Limitations and failure cases are recurrent themes: class imbalance, anatomy/instrument boundary ambiguity, poor generalization to new centers/intuitions, lack of temporal modeling in instance segmentation, and susceptibility of DNNs to subtle scene corruptions.

5. Current Directions: Robustness, Generalization, and Real-time Constraints

Recent EndoVis tracks (EndoDepth, SegSTRONG-C, EndoMatcher) explicitly target universal robustness—how models degrade under plausible intraoperative artifacts, domain shifts, and multi-institutional data (Reyes-Amezcua et al., 30 Sep 2024, Ding et al., 16 Jul 2024, Yang et al., 7 Aug 2025). Recommendations include:

Training on Corrupted and Synthetic Data: Systematic corruption simulation, photorealistic artifact rendering, and domain-randomized synthetic data are key for closing the lab-to-clinic gap.
Multi-domain and Multi-objective Pre-training: EndoMatcher leverages a massive multi-domain dataset (Endo-Mix6, ~1.2M pairs across six domains) and a progressive multi-objective training scheme to balance feature representation and avoid negative transfer.
Real-time Pose, Tracking, and Reconstruction: Efficient architectures (47 FPS/1K matches for EndoMatcher (Yang et al., 7 Aug 2025), 86 FPS for EndoWave (Wu et al., 27 Oct 2025)) enable deployment in intraoperative assistance loops.
Explicit Temporal Modeling: Future EndoVis benchmarks advocate for joint spatial-temporal modeling in segmentation, keypoints, and workflow—potentially integrating robot kinematics, stereo signals, and multi-modal cues.

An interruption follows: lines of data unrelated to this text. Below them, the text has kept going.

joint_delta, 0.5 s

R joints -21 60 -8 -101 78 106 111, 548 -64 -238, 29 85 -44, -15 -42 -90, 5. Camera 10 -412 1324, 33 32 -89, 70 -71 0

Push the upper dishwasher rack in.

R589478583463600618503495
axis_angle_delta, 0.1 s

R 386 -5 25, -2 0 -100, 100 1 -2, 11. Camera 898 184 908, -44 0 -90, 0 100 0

Across tasks, there is consensus that robust, adaptive, context-driven and temporally aware networks will underpin next-generation surgical AI.

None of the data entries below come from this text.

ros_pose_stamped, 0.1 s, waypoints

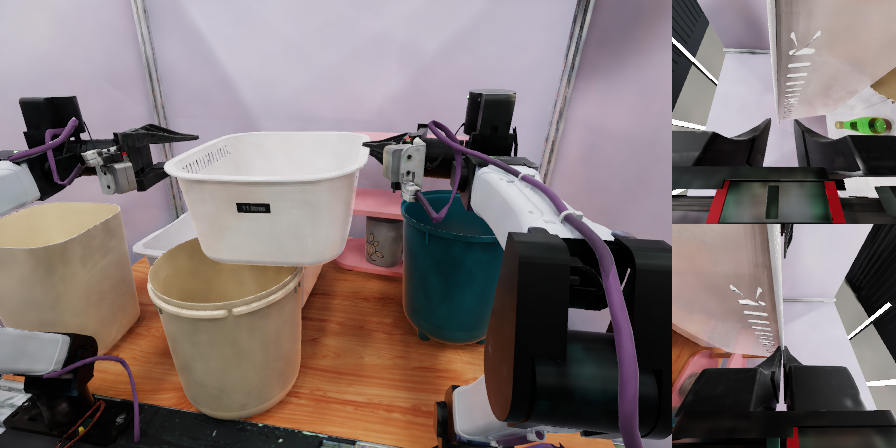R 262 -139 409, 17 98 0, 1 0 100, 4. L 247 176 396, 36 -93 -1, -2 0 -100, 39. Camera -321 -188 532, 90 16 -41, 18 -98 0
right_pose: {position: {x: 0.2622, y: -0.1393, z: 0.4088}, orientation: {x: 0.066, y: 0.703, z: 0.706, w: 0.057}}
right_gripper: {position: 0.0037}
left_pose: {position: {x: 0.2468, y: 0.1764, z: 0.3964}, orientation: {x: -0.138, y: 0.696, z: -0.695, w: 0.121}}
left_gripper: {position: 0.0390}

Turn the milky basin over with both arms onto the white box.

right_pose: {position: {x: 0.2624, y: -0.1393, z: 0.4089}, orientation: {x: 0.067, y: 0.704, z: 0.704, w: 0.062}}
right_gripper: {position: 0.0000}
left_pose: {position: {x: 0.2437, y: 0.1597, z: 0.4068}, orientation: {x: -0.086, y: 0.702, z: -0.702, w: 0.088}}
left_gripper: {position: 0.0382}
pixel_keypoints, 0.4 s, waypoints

6. Impact, Standards, and Community Practices

EndoVis is not only a technical contest but serves as the field standard for dataset design, annotation practice, unbiased benchmarking, and transparent algorithmic reporting. Adherence to guidelines such as Metrics Reloaded and BIAS (Rueckert et al., 22 Jul 2025) ensures replicable, fair, and robust comparative analyses. All major datasets (e.g., CholecT50, EndoNeRF, SCARED, PitVis, PhaKIR) are released under open licensing protocols with documented annotation, ethical approval, and, increasingly, multi-institutional provenance.

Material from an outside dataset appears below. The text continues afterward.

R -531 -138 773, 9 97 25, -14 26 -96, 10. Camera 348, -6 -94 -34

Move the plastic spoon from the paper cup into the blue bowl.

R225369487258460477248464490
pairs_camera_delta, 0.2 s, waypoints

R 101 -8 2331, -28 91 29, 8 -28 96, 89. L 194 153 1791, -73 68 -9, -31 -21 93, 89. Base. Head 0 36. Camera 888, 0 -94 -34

EndoVis Tools and Evaluation Protocols ───────────────────────────────────── Component | Description | Notable Implementation --------------------------------------------------|--------------------------------------------------|------------------------ Dataset standardization | Multi-center, multi-class annotation, bootstrapping| PhaKIR (Rueckert et al., 22 Jul 2025), SCARED (Allan et al., 2021) Metrics protocols | Composite scores (DSC, mAP, mDERS, OKS, BA, HD95) | EndoDepth (Reyes-Amezcua et al., 30 Sep 2024), PhaKIR (Rueckert et al., 22 Jul 2025) Open-source code, docker templates | Facilitate community engagement, reproducibility | CholecTriplet2022 (Nwoye et al., 2023) Multi-track, temporally linked benchmarking | Enables cross-task, downstream integration | PitVis (Das et al., 2 Sep 2024), SegSTRONG-C (Ding et al., 16 Jul 2024)

The EndoVis Challenge defines and catalyzes the technical frontier for scene understanding in surgical vision, encouraging convergence on standardized datasets, objective evaluation, robust multi-task algorithms, and clinically meaningful, reproducible results.

7. Future Directions and Open Problems

Several avenues merit further exploration:

Temporal, Spatio-Contextual Integration: Unified spatial-temporal and cross-task architectures (e.g., tool tracking and workflow with mutual priors).
Universal Robustness: Simulation-in-the-loop, uncertainty-driven correction, and adaptive normalization for all major artifact types.
Multi-modal Fusion: Incorporating kinematic signals, stereo/depth inputs, and audio for comprehensive real-time guidance.
Human-centric Annotation and Usage: Expansion to human datasets, risk structure maps, explainable assistance, and federated multicenter data acquisition.
Benchmark Expansion and Standards: Regular updates to datasets, inclusion of new surgical procedures, richer annotation targets (scene graphs, biophysical signals).

EndoVis remains the definitive community reference for benchmarking, algorithmic innovation, and deployment standards in computer vision for endoscopy, catalyzing progress from lab to operating theater.